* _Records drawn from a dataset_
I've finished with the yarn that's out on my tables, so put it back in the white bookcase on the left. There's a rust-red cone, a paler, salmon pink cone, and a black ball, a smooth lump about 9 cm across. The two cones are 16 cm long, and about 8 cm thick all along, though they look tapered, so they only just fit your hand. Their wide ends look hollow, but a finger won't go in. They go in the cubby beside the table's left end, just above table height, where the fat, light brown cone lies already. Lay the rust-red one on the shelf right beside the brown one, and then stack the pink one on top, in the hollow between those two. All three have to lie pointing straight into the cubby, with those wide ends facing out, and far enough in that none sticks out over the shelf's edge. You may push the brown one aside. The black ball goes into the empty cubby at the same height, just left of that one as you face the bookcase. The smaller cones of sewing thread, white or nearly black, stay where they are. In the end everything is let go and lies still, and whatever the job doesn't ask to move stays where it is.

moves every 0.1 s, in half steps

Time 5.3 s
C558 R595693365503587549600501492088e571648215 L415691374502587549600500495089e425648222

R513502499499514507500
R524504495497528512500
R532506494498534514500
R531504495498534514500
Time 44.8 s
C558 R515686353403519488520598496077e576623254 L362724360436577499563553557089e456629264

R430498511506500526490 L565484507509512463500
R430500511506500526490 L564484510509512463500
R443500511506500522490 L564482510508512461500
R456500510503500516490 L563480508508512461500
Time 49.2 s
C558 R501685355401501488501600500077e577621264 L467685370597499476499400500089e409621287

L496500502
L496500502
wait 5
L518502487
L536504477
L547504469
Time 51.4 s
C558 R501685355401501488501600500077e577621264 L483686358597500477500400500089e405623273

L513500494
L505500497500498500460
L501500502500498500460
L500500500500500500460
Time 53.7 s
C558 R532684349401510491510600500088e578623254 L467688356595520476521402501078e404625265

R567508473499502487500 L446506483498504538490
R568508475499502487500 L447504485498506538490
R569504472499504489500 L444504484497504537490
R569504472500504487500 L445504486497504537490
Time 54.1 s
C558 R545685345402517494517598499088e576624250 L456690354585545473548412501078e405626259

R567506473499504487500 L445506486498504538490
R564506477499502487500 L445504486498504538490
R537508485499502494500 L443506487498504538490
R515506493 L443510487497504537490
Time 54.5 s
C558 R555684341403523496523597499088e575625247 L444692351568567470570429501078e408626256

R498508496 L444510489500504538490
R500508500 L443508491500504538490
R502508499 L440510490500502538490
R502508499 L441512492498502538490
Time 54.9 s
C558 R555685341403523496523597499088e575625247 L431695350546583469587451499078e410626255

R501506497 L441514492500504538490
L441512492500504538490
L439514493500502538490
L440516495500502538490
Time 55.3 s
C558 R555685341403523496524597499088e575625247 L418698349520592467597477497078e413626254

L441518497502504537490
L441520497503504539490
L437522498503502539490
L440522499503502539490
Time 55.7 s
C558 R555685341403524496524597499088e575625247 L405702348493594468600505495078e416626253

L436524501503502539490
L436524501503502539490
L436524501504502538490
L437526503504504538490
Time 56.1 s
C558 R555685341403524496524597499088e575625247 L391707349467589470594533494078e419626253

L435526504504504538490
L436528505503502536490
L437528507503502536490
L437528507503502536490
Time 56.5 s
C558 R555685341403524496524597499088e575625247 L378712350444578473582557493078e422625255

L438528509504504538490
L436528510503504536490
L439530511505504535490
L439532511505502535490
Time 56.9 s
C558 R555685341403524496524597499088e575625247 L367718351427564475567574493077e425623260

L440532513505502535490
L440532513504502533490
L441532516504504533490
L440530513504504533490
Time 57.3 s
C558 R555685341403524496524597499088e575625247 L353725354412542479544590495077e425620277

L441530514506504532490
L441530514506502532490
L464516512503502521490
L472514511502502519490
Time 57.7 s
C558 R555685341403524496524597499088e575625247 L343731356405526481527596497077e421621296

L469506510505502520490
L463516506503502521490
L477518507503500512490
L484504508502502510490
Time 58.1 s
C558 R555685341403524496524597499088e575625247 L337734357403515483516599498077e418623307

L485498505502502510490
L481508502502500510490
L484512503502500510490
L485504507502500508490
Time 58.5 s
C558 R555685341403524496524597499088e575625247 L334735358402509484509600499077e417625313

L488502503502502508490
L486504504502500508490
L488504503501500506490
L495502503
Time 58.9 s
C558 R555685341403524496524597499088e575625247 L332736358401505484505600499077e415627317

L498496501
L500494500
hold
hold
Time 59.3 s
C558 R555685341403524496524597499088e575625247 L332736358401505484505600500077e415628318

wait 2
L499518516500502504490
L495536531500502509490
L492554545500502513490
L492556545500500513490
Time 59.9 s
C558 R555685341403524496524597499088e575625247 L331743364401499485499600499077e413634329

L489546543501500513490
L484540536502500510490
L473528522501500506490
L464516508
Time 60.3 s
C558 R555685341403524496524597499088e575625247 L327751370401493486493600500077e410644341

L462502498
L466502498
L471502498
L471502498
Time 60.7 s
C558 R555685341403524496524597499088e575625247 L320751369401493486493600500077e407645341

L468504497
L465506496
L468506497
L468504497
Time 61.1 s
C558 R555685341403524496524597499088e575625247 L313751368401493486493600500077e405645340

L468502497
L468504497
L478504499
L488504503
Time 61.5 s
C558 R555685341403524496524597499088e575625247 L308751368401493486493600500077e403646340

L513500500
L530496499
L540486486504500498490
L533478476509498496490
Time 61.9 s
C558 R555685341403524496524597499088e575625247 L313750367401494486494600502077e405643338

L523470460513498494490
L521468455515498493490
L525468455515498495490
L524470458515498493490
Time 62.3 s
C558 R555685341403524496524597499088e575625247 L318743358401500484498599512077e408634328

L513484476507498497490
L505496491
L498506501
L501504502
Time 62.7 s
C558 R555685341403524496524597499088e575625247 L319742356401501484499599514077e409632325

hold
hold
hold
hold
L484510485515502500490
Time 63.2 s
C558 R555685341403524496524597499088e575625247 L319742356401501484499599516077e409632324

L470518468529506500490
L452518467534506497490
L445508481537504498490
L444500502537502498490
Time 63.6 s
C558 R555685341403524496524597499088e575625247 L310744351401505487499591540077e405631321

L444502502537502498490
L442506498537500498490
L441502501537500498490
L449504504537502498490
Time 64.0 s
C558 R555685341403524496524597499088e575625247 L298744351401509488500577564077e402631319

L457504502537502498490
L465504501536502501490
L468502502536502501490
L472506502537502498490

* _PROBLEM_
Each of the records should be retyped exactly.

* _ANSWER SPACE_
I've finished with the yarn that's out on my tables, so put it back in the white bookcase on the left. There's a rust-red cone, a paler, salmon pink cone, and a black ball, a smooth lump about 9 cm across. The two cones are 16 cm long, and about 8 cm thick all along, though they look tapered, so they only just fit your hand. Their wide ends look hollow, but a finger won't go in. They go in the cubby beside the table's left end, just above table height, where the fat, light brown cone lies already. Lay the rust-red one on the shelf right beside the brown one, and then stack the pink one on top, in the hollow between those two. All three have to lie pointing straight into the cubby, with those wide ends facing out, and far enough in that none sticks out over the shelf's edge. You may push the brown one aside. The black ball goes into the empty cubby at the same height, just left of that one as you face the bookcase. The smaller cones of sewing thread, white or nearly black, stay where they are. In the end everything is let go and lies still, and whatever the job doesn't ask to move stays where it is.

moves every 0.1 s, in half steps

Time 5.3 s
C558 R595693365503587549600501492088e571648215 L415691374502587549600500495089e425648222

R513502499499514507500
R524504495497528512500
R532506494498534514500
R531504495498534514500
Time 44.8 s
C558 R515686353403519488520598496077e576623254 L362724360436577499563553557089e456629264

R430498511506500526490 L565484507509512463500
R430500511506500526490 L564484510509512463500
R443500511506500522490 L564482510508512461500
R456500510503500516490 L563480508508512461500
Time 49.2 s
C558 R501685355401501488501600500077e577621264 L467685370597499476499400500089e409621287

L496500502
L496500502
wait 5
L518502487
L536504477
L547504469
Time 51.4 s
C558 R501685355401501488501600500077e577621264 L483686358597500477500400500089e405623273

L513500494
L505500497500498500460
L501500502500498500460
L500500500500500500460
Time 53.7 s
C558 R532684349401510491510600500088e578623254 L467688356595520476521402501078e404625265

R567508473499502487500 L446506483498504538490
R568508475499502487500 L447504485498506538490
R569504472499504489500 L444504484497504537490
R569504472500504487500 L445504486497504537490
Time 54.1 s
C558 R545685345402517494517598499088e576624250 L456690354585545473548412501078e405626259

R567506473499504487500 L445506486498504538490
R564506477499502487500 L445504486498504538490
R537508485499502494500 L443506487498504538490
R515506493 L443510487497504537490
Time 54.5 s
C558 R555684341403523496523597499088e575625247 L444692351568567470570429501078e408626256

R498508496 L444510489500504538490
R500508500 L443508491500504538490
R502508499 L440510490500502538490
R502508499 L441512492498502538490
Time 54.9 s
C558 R555685341403523496523597499088e575625247 L431695350546583469587451499078e410626255

R501506497 L441514492500504538490
L441512492500504538490
L439514493500502538490
L440516495500502538490
Time 55.3 s
C558 R555685341403523496524597499088e575625247 L418698349520592467597477497078e413626254

L441518497502504537490
L441520497503504539490
L437522498503502539490
L440522499503502539490
Time 55.7 s
C558 R555685341403524496524597499088e575625247 L405702348493594468600505495078e416626253

L436524501503502539490
L436524501503502539490
L436524501504502538490
L437526503504504538490
Time 56.1 s
C558 R555685341403524496524597499088e575625247 L391707349467589470594533494078e419626253

L435526504504504538490
L436528505503502536490
L437528507503502536490
L437528507503502536490
Time 56.5 s
C558 R555685341403524496524597499088e575625247 L378712350444578473582557493078e422625255

L438528509504504538490
L436528510503504536490
L439530511505504535490
L439532511505502535490
Time 56.9 s
C558 R555685341403524496524597499088e575625247 L367718351427564475567574493077e425623260

L440532513505502535490
L440532513504502533490
L441532516504504533490
L440530513504504533490
Time 57.3 s
C558 R555685341403524496524597499088e575625247 L353725354412542479544590495077e425620277

L441530514506504532490
L441530514506502532490
L464516512503502521490
L472514511502502519490
Time 57.7 s
C558 R555685341403524496524597499088e575625247 L343731356405526481527596497077e421621296

L469506510505502520490
L463516506503502521490
L477518507503500512490
L484504508502502510490
Time 58.1 s
C558 R555685341403524496524597499088e575625247 L337734357403515483516599498077e418623307

L485498505502502510490
L481508502502500510490
L484512503502500510490
L485504507502500508490
Time 58.5 s
C558 R555685341403524496524597499088e575625247 L334735358402509484509600499077e417625313

L488502503502502508490
L486504504502500508490
L488504503501500506490
L495502503
Time 58.9 s
C558 R555685341403524496524597499088e575625247 L332736358401505484505600499077e415627317

L498496501
L500494500
hold
hold
Time 59.3 s
C558 R555685341403524496524597499088e575625247 L332736358401505484505600500077e415628318

wait 2
L499518516500502504490
L495536531500502509490
L492554545500502513490
L492556545500500513490
Time 59.9 s
C558 R555685341403524496524597499088e575625247 L331743364401499485499600499077e413634329

L489546543501500513490
L484540536502500510490
L473528522501500506490
L464516508
Time 60.3 s
C558 R555685341403524496524597499088e575625247 L327751370401493486493600500077e410644341

L462502498
L466502498
L471502498
L471502498
Time 60.7 s
C558 R555685341403524496524597499088e575625247 L320751369401493486493600500077e407645341

L468504497
L465506496
L468506497
L468504497
Time 61.1 s
C558 R555685341403524496524597499088e575625247 L313751368401493486493600500077e405645340

L468502497
L468504497
L478504499
L488504503
Time 61.5 s
C558 R555685341403524496524597499088e575625247 L308751368401493486493600500077e403646340

L513500500
L530496499
L540486486504500498490
L533478476509498496490
Time 61.9 s
C558 R555685341403524496524597499088e575625247 L313750367401494486494600502077e405643338

L523470460513498494490
L521468455515498493490
L525468455515498495490
L524470458515498493490
Time 62.3 s
C558 R555685341403524496524597499088e575625247 L318743358401500484498599512077e408634328

L513484476507498497490
L505496491
L498506501
L501504502
Time 62.7 s
C558 R555685341403524496524597499088e575625247 L319742356401501484499599514077e409632325

hold
hold
hold
hold
L484510485515502500490
Time 63.2 s
C558 R555685341403524496524597499088e575625247 L319742356401501484499599516077e409632324

L470518468529506500490
L452518467534506497490
L445508481537504498490
L444500502537502498490
Time 63.6 s
C558 R555685341403524496524597499088e575625247 L310744351401505487499591540077e405631321

L444502502537502498490
L442506498537500498490
L441502501537500498490
L449504504537502498490
Time 64.0 s
C558 R555685341403524496524597499088e575625247 L298744351401509488500577564077e402631319

L457504502537502498490
L465504501536502501490
L468502502536502501490
L472506502537502498490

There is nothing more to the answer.